火星风沙地貌研究方法
收稿日期: 2020-01-16
修回日期: 2020-02-25
网络出版日期: 2020-09-15
基金资助
国家自然科学基金项目“塔里木盆地周围干燥剥蚀山地风化速率研究”(41930641);“巴丹吉林沙漠高大沙山系统的形成”(41871008)
Research Methodology of Martian Aeolian Geomorphology
Received date: 2020-01-16
Revised date: 2020-02-25
Online published: 2020-09-15
Supported by
the National Natural Science Foundation of China “Weathering rate of the dry denudated mountains surrounding the Tarim Basin”(41930641);“Formation of the meagadune system in China’s Badain Jaran Sand Sea”(41871008)
火星探测是深空探测的热点和焦点。中国于2020年实施首次火星探测计划,风沙地貌过程是火星表面最广泛和最活跃的地貌过程,一直是火星研究的重要内容。持续推进火星风沙地貌过程研究需要理论体系和研究方法两个方面的支撑,在目前无法采用实地观测直接获取资料的情况下,探索和提高研究方法的水平尤为重要。从方法论、研究方式和现代技术应用3个层面剖析了火星风沙地貌研究方法。方法论注重归纳法与演绎法,还原论与整体论的辩证统一。研究方式包括探测研究和模拟研究,在地球上选择与火星类似的地方开展类火星研究,也是目前普遍采用的研究方式。充分利用各种遥感观察与探测技术,是火星风沙地貌研究赖以发展的重要基础,模拟实验也一直是风沙地貌学研究的重要手段。在人类无法实施实地调查和观测的情况下,风洞模拟和数值模拟在火星风沙地貌过程以及环境研究方面发挥着重要作用。
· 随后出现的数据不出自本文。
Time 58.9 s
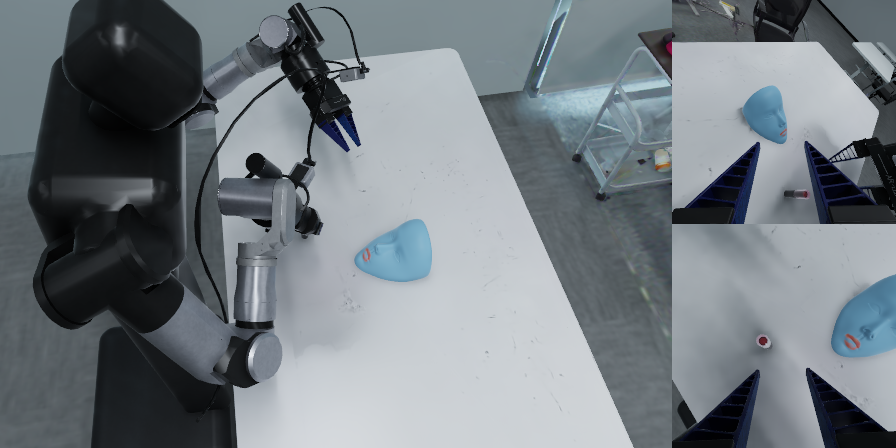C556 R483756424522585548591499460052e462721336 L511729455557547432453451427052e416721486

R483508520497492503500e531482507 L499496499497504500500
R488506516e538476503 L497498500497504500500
董治宝 , 吕萍 , 李超 . 火星风沙地貌研究方法[J]. 地球科学进展, 2020 , 35(8) : 771 -788 . DOI: 10.11867/j.issn.1001-8166.2020.063
Martian exploration is the focus and hot topic of deep space exploration, and China implemented the first Martian exploration Program in 2020. Aeolian process is the most extensive and active landform process on the surface of Mars, and has been an important part of Martian research. Sustainable development of Martian aeolian geomorphology research requires the support of theoretical system and research methodology, and research methodology is a key issue when field observations are impossible. We analyzed the research methods of Martian aeolian geomorphology from three aspects: methodology, approach, and application of modern technology. Methodology must focus on the dialectical unity of induction and deduction, reductionism and holism. Research approach includes exploration and numerical simulation, and Mars-like aeolian geomorphology study on Earth is also a common approach. Taking full advantage of remote sensing observations and detection technologies is an important basis for the development of Martian aeolian research. Simulation experiments have been an important part of aeolian geomorphology research. Since the 1980s, the United States, Europe, and Japan have successively built Martian wind tunnels to study various aircrafts in Martian atmosphere. In the absence of field observation, wind tunnel experiment and numerical simulation play an important role in studying the evolution and formation process of aeolian landform and the Martian environment.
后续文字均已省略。